Thus, there is still no existing paving technique starting from a bituminous mixture that can work at temperatures lower than 100°C and which at the same time has improved mechanical and waterproofing properties compared to the known hot mixtures and which is also environmentally friendly.

DESCRIPTION OF THE INVENTION

The objective of the present invention is to overcome the drawbacks mentioned above, by developing a bituminous emulsion with a high content of bitumen and a high stability in storage.

A second aspect of the present invention is the use of said bituminous emulsion as a hydrocarbon binder in a composite material for road which allows the bitumen phase to be worked at a temperature below 1 10°C and the aqueous phase to be worked at a temperature from 30 to 60°C in contrast to the prior art temperatures from 120°C to 150°C for the bitumen phase and from 30°C to 60°C for the aqueous phase used for preparing the prior art bituminous emulsions.

It is still another aspect of the present invention to provide a process for obtaining a composite material containing the bituminous emulsion according to the first aspect ready for spreading on the road surface at a temperature of less than 100°C, and the composite material containing it.

Basic aspects in the manufacture of a bituminous emulsion are the temperatures of the two phases from the emulsion. The binding phase (bitumen and fluidisers) must be heated until reaching a minimum viscosity that allows its pumping and shearing in the mill. The aqueous phase must be heated to a temperature at which does not cause excessive thermal shock in contact with the bitumen phase on entering the mill. Also, the sum of the temperatures of the phases must not exceed 100°C to avoid boiling of the water. The presence of water vapour in the mill causes cavitations and results in partial breakage of the emulsion.

According to P. Becher in "Emulsion Theory and Practice (1061)" the deposition velocity of an emulsion, named Stokes velocity, is the value used for evaluating the stability of an emulsion by the following formula: 2g. r (δ globules - δ continuous phase) 9 η wherein:

V= final velocity; cm/s

r = particle radius; cm

δ globules - δ continuous phase = density disperse phase and dispersant medium

g= acceleration of gravity; 980 cm / s ²

η= dispersant medium viscosity; ( g/cm/s )

When δ globules > δ continuous phase— V > 0 DEPOSITION (the disperse phase is concentrated in the bottom part).

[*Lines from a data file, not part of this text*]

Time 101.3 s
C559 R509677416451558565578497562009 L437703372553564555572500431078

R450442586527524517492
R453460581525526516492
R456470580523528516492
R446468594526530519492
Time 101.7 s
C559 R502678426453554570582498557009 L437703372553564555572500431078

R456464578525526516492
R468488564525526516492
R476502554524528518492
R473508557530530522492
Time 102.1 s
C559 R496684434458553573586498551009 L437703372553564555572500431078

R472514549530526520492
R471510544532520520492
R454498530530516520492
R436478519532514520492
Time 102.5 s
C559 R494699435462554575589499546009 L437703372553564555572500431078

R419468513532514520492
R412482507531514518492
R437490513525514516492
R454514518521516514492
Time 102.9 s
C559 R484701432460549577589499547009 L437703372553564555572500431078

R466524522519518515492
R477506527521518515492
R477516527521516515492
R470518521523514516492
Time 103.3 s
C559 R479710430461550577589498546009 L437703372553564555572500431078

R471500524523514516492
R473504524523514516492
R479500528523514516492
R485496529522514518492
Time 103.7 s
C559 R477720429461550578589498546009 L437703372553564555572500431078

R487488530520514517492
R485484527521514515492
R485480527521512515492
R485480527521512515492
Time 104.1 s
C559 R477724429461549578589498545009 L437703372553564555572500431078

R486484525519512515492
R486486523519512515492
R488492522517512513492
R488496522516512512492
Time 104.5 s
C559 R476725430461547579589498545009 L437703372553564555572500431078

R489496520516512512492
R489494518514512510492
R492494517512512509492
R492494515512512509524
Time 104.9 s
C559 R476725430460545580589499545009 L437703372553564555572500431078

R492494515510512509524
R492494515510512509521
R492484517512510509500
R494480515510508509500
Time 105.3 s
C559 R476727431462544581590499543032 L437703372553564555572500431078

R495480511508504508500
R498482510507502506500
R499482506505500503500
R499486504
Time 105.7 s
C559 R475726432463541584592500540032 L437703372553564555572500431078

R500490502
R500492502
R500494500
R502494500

Therefore, in order to reduce the Stokes velocity it would be advantageous to reduce the average particle size, to increase the content of bitumen or to increase the emulsion viscosity, among the most important properties for reducing the Stokes velocity.

The authors of the present invention have been found that a bituminous emulsion, optionally modified with rubber powder from tyres, which has been obtained in a system of stirring by dispersion in a suitable reactor allows working the bitumen phase in a laminar way, with low stirring, and with a high viscosity bitumen, above 4000 cP.s, at temperatures below 95°C, which results in bituminous emulsions with average particle sizes of approximately 2μιη, preferably less than 6μιη, more preferably less than 4μιη, and with a very low polydispersivity (1.396), preferably less than 3, more preferably less than 2, still more preferably less than 1.5.

Surprisingly, the bituminous emulsion according to the present invention, prepared by stirring in a dispersion reactor, has a lower average particle size, and a higher content of bitumen and therefore a high viscosity bitumen emulsion with a high stability in storage.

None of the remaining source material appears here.